Economic growth moderates, Inflation eases to the lowest level

The latest data from the Australian Bureau of Statistics (ABS) reveals that inflation experienced a decline to 5.6 percent during the 12-month period ending in May. This figure represents a decrease from April’s 6.8 percent and falls below the market’s anticipated rise of 6.1 percent.

This increase occurs just prior to the upcoming decision by the Reserve Bank of Australia (RBA) regarding interest rates next week. It instills optimism for a potential break in the series of rate hikes, as the cash rate reached 4.1 percent in June.

According to the ABS, notable price increases were observed in categories such as furnishings, household equipment, and services (+6.0 percent), food and non-alcoholic beverages (+7.9 percent), as well as housing (+8.4 percent).

In contrast to those increases, there was an 8 percent drop in the price of automotive fuel, accompanied by marginal upticks across a variety of goods and services.

Michelle Marquardt, the Head of Prices Statistics at the ABS, commented that the 5.6 percent yearly increase represents the lowest level observed since April of the previous year.

“While prices have kept rising for most goods and services, many increases were smaller than we have seen in recent months,” she said.

By excluding items that demonstrate volatile price changes from the headline Consumer Price Index (CPI) calculation, a more reliable measure of underlying inflation is obtained.

“When excluding these volatile items, the decline in inflation is more modest,” Ms Marquardt said. “The annual increase for the monthly CPI indicator was 6.4 per cent in May, slightly lower than the rise of 6.5 per cent recorded in April and down from a peak of 7.3 per cent in December 2022.”

Items prone to volatility, such as automotive fuel, fruit and vegetables, and holiday travel, exhibited significant fluctuations on a monthly basis.

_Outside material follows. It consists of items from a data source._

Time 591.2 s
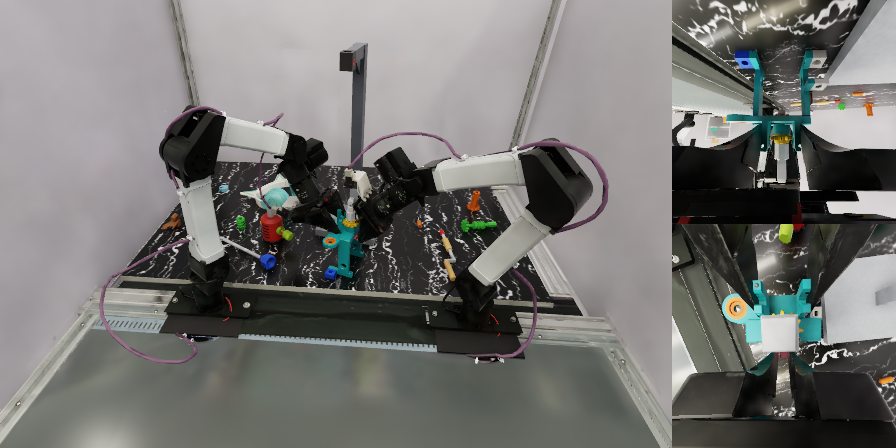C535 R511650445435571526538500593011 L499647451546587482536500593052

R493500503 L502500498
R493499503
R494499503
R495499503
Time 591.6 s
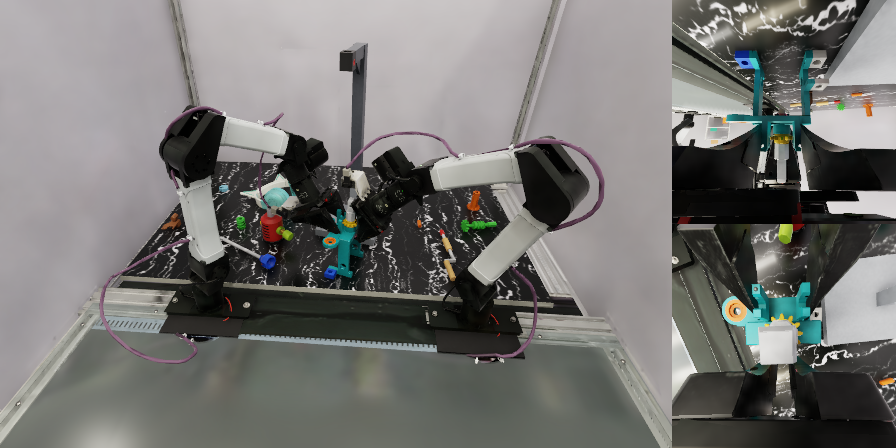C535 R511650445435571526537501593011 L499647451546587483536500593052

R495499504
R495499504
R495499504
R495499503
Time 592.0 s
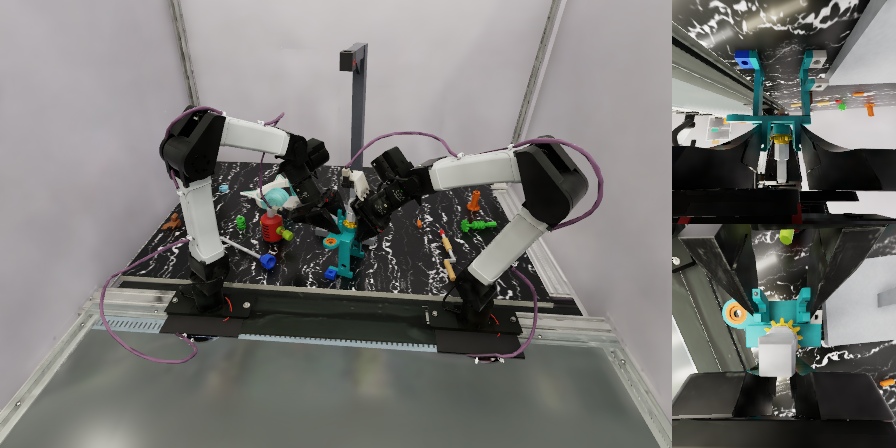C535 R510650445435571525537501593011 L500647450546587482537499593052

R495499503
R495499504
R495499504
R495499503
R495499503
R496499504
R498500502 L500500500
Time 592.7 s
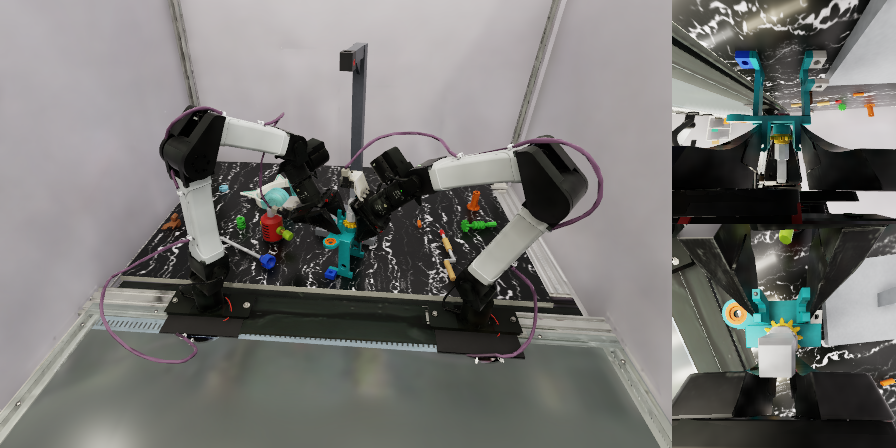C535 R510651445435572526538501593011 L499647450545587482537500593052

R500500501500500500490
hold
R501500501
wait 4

According to the ABS, housing costs experienced a notable increase of 8.4 percent in May, although it was slightly lower compared to the April surge of 8.9 percent. However, rents continued to rise during this period. Food and non-alcoholic beverages were yet another sector where prices surged ahead, registering a significant increase of 7.9 percent in the 12-month period ending in May. Bread and cereal products (+12.8 percent) as well as dairy and related products (+15.1 percent) were notable contributors to the substantial price increases observed in the food sector. 

According to Ms. Marquardt, the 8 percent decline in the cost of automotive fuel over the past year masked significant price fluctuations.

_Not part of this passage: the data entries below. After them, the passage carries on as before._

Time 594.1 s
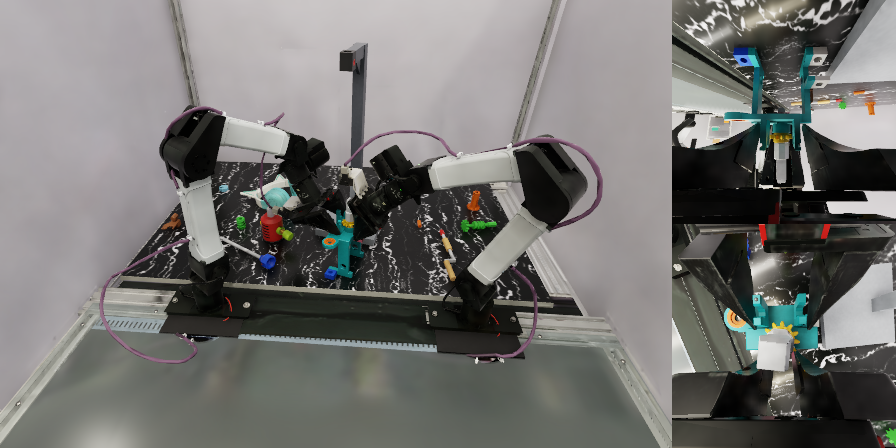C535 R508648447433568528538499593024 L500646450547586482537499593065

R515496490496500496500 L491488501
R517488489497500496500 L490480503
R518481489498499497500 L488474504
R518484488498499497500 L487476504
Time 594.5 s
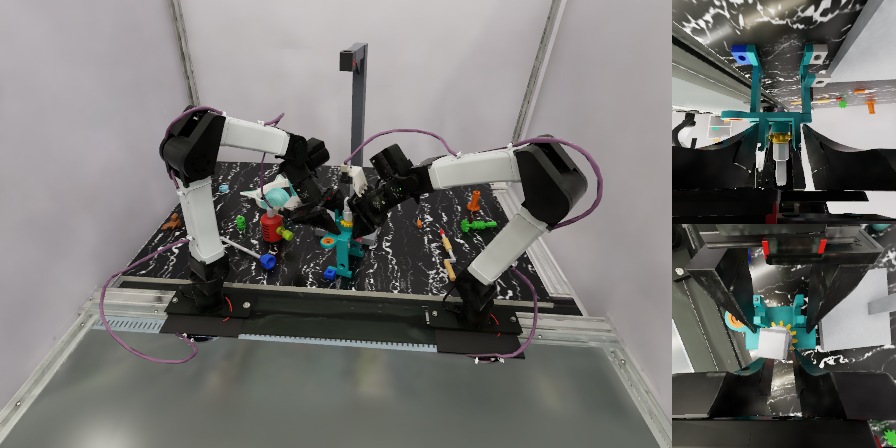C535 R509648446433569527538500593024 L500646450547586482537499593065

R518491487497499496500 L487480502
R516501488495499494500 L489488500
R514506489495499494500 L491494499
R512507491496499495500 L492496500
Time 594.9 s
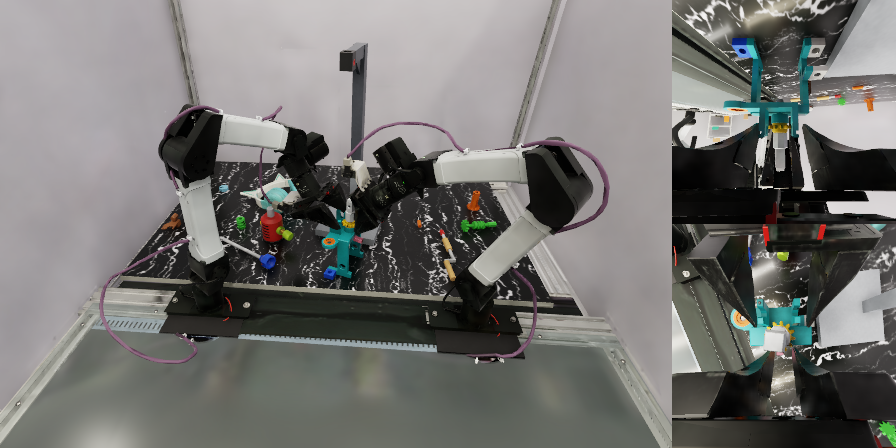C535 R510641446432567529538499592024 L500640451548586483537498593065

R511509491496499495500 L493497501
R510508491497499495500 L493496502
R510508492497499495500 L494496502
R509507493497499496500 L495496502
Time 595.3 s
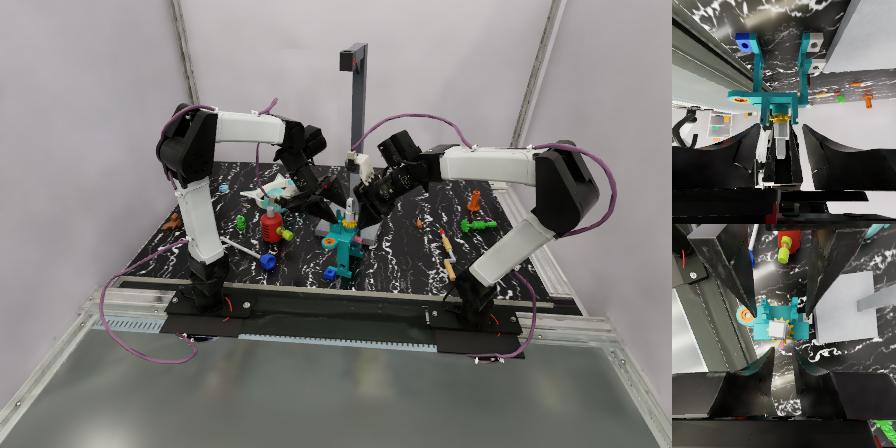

“The annual movement for automotive fuel remains volatile, partly reflecting price changes from 12 months ago. Annually automotive fuel prices fell 8.0 per cent in May, compared to a rise of 9.5 per cent in April.”

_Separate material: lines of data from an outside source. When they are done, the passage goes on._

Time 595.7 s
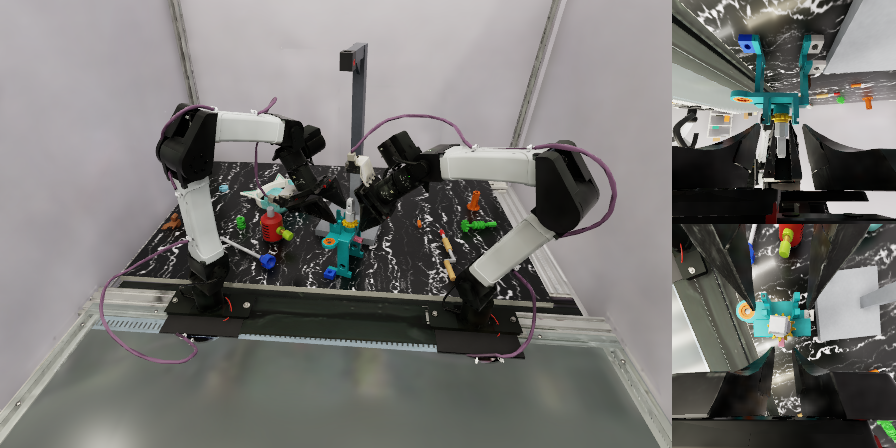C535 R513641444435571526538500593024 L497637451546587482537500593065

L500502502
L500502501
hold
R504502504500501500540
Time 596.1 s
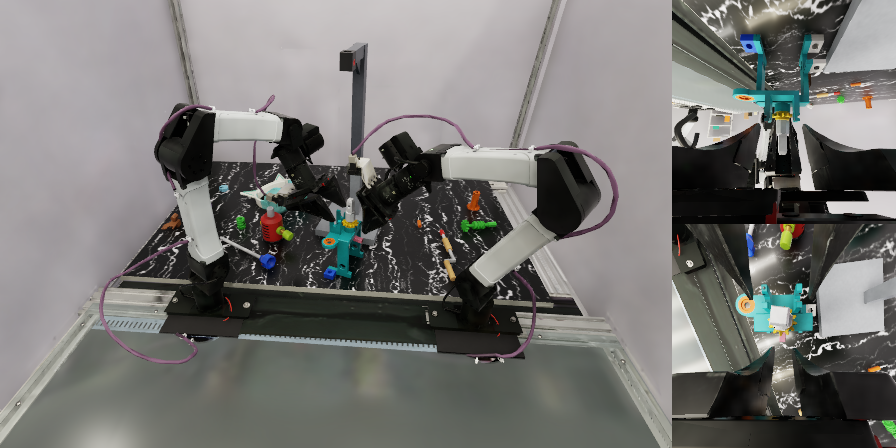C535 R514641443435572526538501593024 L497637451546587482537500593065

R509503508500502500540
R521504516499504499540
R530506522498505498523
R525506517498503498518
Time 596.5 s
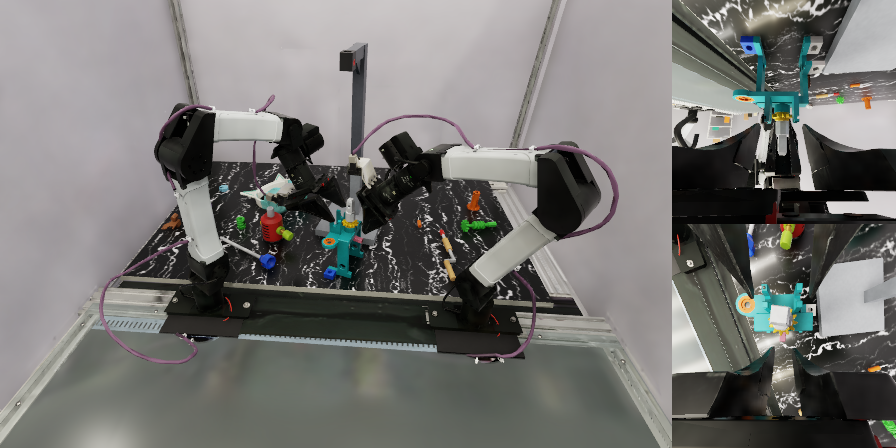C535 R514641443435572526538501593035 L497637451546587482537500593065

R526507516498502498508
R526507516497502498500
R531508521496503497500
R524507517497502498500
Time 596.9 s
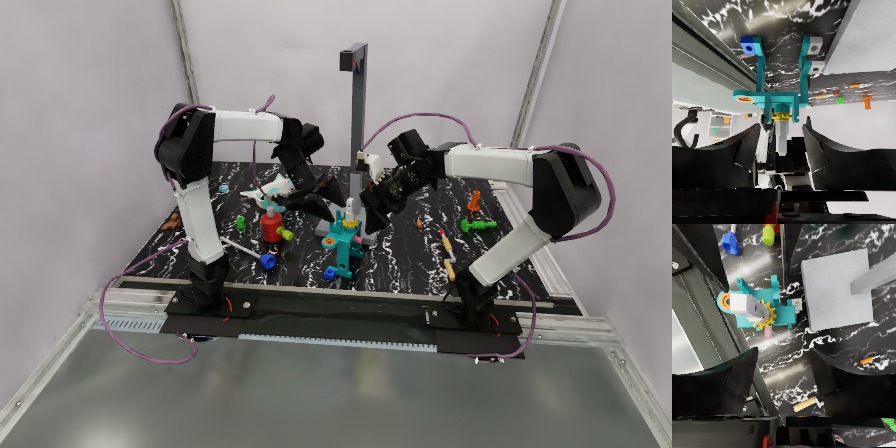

Holiday travel and accommodation experienced a 7.3 percent increase in the 12-month period ending in May, marking a decrease from the April rise of 11.9 percent. 

Following the low annual inflation figure, there was a resurgence in shares, with the ASX surging over 1 percent by noon. This development precedes the upcoming RBA board meeting scheduled for next Tuesday, during which the decision on whether to raise rates for the 13th time since last May will be made.